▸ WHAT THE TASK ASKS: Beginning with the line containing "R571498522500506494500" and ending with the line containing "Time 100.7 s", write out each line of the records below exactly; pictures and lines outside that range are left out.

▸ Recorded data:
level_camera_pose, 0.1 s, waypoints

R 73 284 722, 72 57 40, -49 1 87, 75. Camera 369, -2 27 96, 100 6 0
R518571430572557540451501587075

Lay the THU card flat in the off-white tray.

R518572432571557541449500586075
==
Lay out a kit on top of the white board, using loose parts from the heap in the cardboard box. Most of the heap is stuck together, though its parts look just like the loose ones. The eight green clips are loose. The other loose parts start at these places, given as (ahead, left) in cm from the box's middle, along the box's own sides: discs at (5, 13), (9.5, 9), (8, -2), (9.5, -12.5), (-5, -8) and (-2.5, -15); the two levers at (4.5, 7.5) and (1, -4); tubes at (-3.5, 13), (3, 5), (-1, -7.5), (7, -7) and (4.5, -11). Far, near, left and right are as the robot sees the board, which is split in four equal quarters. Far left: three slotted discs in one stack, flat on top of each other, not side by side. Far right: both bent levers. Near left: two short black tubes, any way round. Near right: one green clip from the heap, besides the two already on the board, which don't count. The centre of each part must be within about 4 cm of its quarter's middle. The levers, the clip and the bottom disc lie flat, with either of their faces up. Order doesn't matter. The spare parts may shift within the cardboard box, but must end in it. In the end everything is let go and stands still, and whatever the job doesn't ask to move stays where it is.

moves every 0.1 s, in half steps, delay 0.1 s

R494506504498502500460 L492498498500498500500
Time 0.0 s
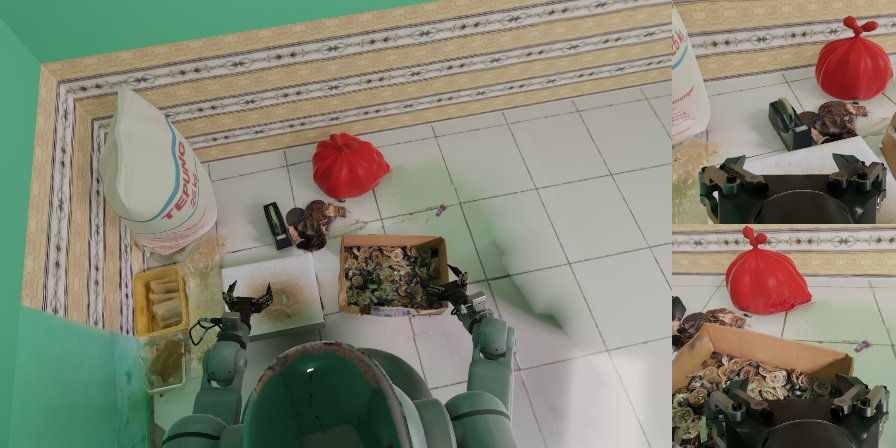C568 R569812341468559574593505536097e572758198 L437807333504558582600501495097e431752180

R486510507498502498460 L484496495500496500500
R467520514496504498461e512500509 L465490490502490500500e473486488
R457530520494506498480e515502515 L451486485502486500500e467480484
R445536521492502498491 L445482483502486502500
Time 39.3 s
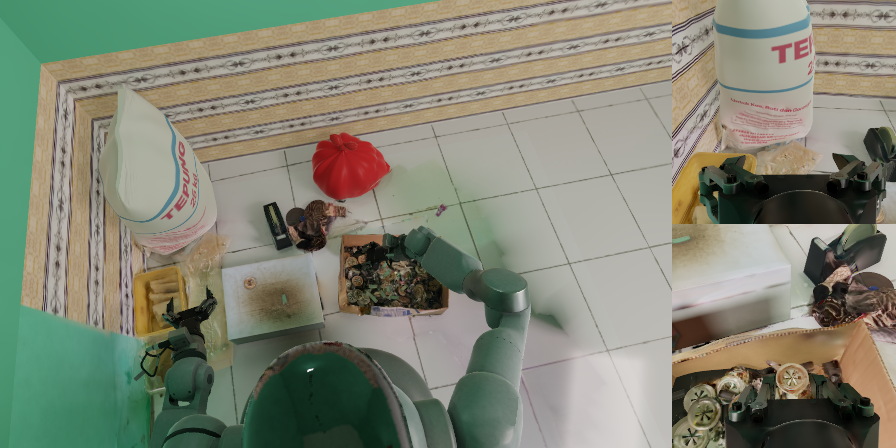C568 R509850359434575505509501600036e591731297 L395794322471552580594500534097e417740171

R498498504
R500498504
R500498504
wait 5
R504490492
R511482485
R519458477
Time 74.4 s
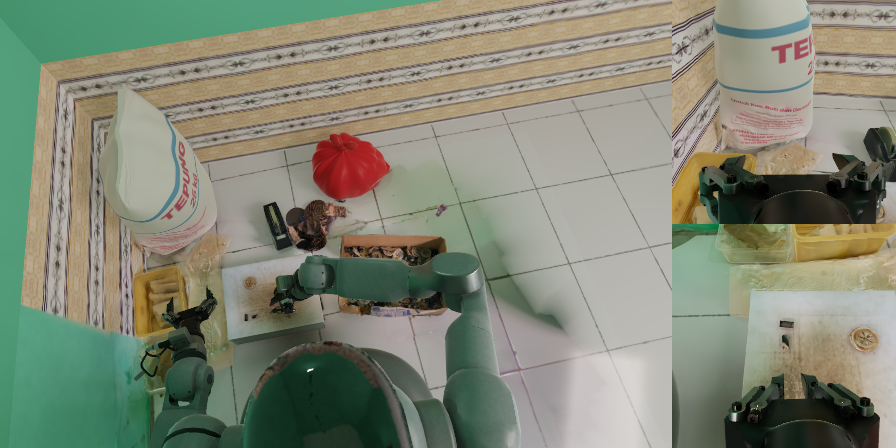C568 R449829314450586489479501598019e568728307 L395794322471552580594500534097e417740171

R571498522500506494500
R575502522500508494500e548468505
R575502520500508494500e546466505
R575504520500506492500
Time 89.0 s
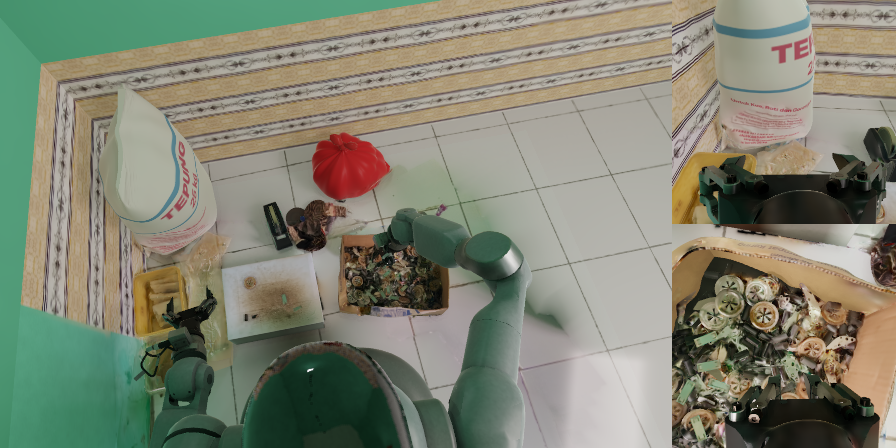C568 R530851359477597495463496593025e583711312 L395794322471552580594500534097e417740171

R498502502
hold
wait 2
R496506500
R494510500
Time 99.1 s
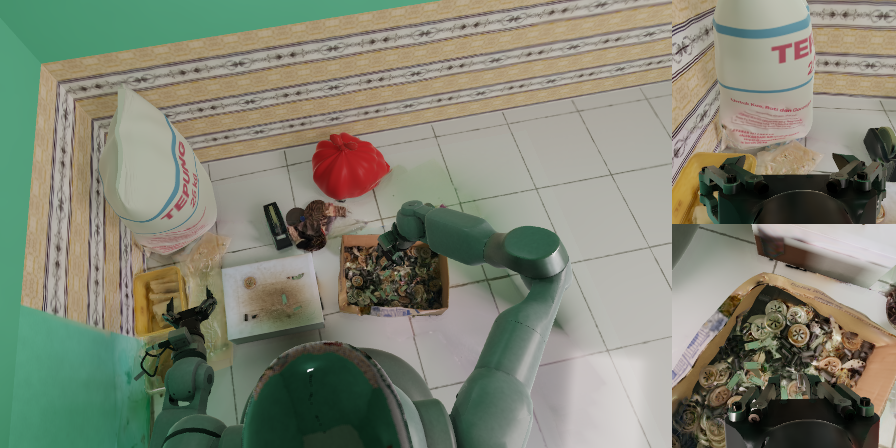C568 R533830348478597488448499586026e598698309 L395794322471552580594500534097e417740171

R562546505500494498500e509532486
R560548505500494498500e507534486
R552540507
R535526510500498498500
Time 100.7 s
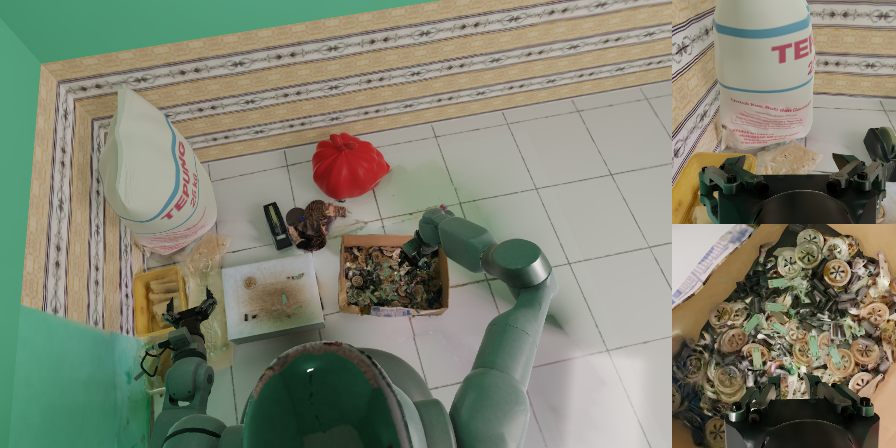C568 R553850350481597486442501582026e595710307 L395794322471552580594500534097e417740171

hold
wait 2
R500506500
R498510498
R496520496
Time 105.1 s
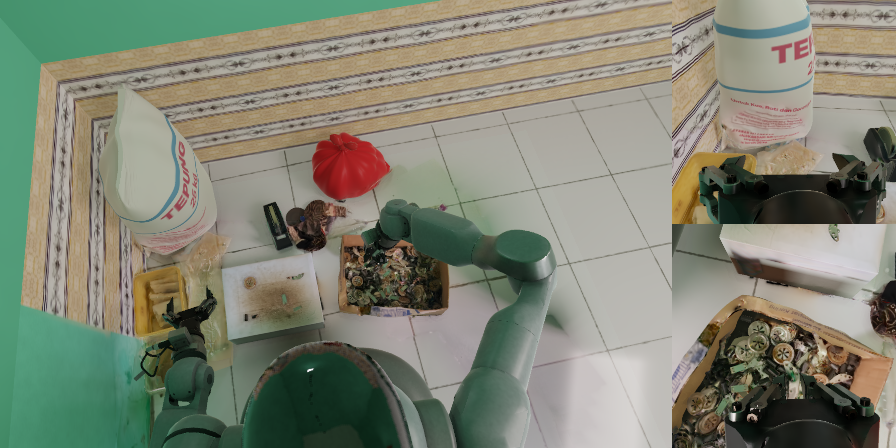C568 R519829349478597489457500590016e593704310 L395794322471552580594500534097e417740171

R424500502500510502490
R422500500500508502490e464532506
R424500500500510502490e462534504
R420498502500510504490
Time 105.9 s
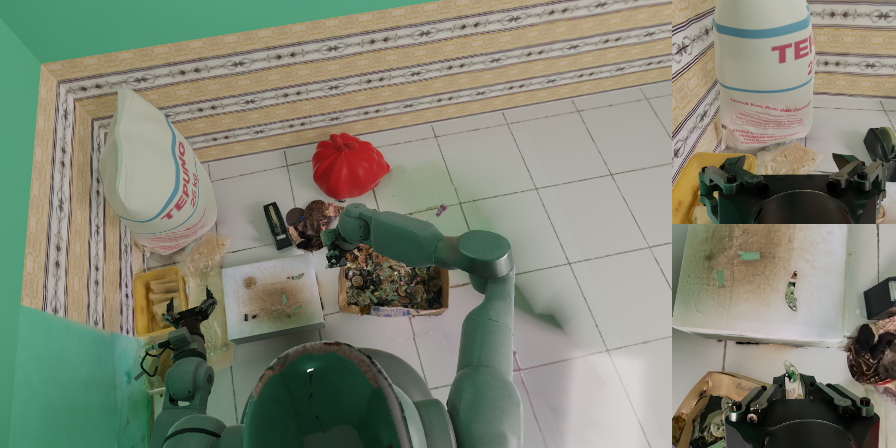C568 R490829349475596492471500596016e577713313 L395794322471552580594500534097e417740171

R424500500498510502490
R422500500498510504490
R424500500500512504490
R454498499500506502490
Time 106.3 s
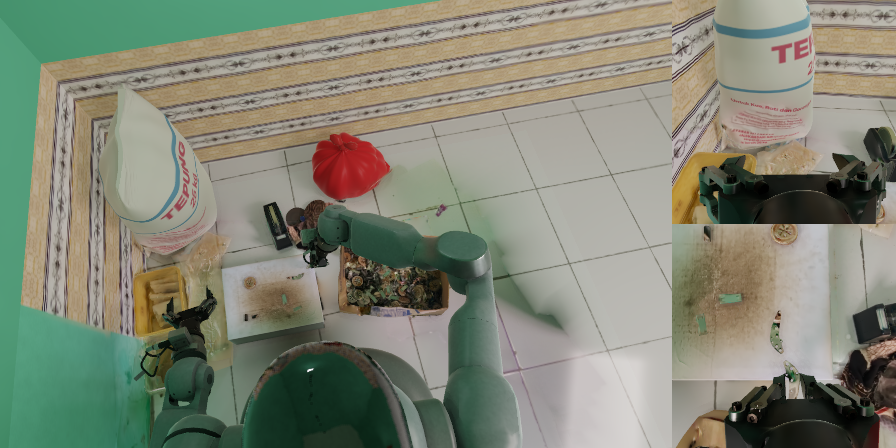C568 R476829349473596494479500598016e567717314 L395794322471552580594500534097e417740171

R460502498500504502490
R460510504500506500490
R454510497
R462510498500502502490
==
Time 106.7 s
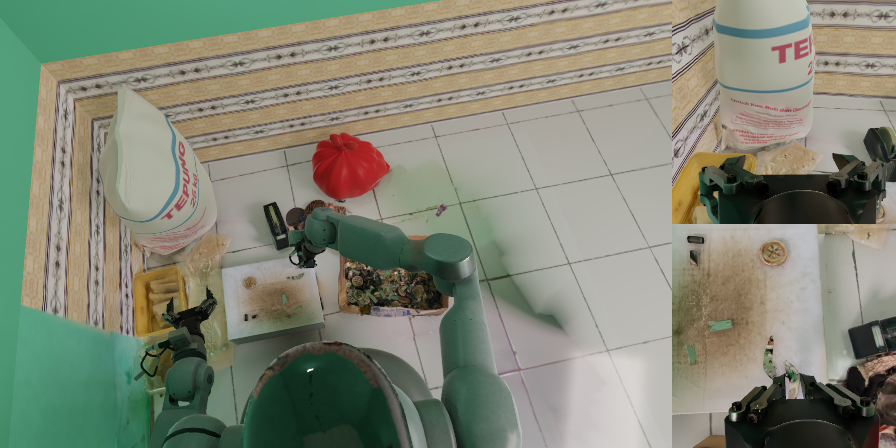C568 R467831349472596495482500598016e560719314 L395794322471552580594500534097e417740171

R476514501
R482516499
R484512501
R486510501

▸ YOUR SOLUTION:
R571498522500506494500
R575502522500508494500e548468505
R575502520500508494500e546466505
R575504520500506492500
Time 89.0 s
C568 R530851359477597495463496593025e583711312 L395794322471552580594500534097e417740171

R498502502
hold
wait 2
R496506500
R494510500
Time 99.1 s
C568 R533830348478597488448499586026e598698309 L395794322471552580594500534097e417740171

R562546505500494498500e509532486
R560548505500494498500e507534486
R552540507
R535526510500498498500
Time 100.7 s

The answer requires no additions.